- Theatrical release poster
- Directed by: Murali Krish
- Produced by: Dr. Sathya Murali Krishnan
- Starring: V R Dinesh; Reshma Venkatesh; Madhunika;
- Cinematography: Baskar Arumugam
- Edited by: Sasi Daksha
- Music by: Inbaraj Rajendran
- Production company: Yasho Entertainment
- Release date: 30 January 2026;
- Running time: 114 minutes
- Country: India
- Language: Tamil

= Karuppu Pulsar =

2026 Tamil film

Karuppu Pulsar is a 2026 Indian Tamil-language film directed by Murali Krish in his debut, who had previously worked as an assistant to M. Rajesh. The film stars V R Dinesh, Reshma Venkatesh and Madhunika in the lead roles, alongside Saravana Subbiah, Mansoor Ali Khan and others in important roles. The film is produced by Dr. Sathya Murali Krishnan under Yasho Entertainment banner, with the music composed by Inbaraj Rajendran, cinematography handled by Baskar Arumugam and editing done by Sasi Daksha.

Karuppu Pulsar released in theatres on 30 January 2026.

== Release and reception ==
Karuppu Pulsar released in theatres on 30 January 2026.

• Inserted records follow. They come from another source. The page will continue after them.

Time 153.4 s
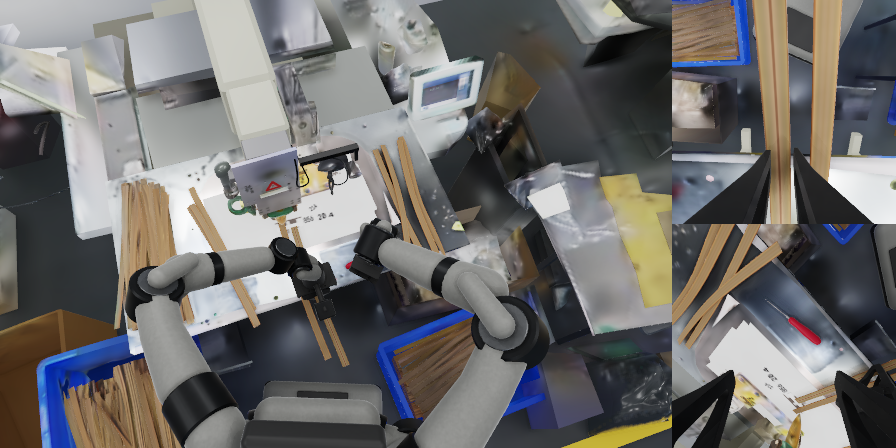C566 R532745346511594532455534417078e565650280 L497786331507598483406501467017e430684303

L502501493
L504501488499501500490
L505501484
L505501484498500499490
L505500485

A critic of Dinamalar rated the film with 2 out of 5 stars. A critic of Maalai Malar gave 1.5 out of 5 stars and criticised the film for its typical story and suggested the need for a better screenplay. Akshay Kumar of Cinema Express gave 1 out of 5 stars and wrote "What makes Karuppu Pulsar unforgivable is its token messaging, which is a gross underestimation of the audience's intellectual capability. The film, with no redeemable qualities, can just be proud of its crisp runtime, and nothing else".

The film was also reviewed by Dina Thanthi.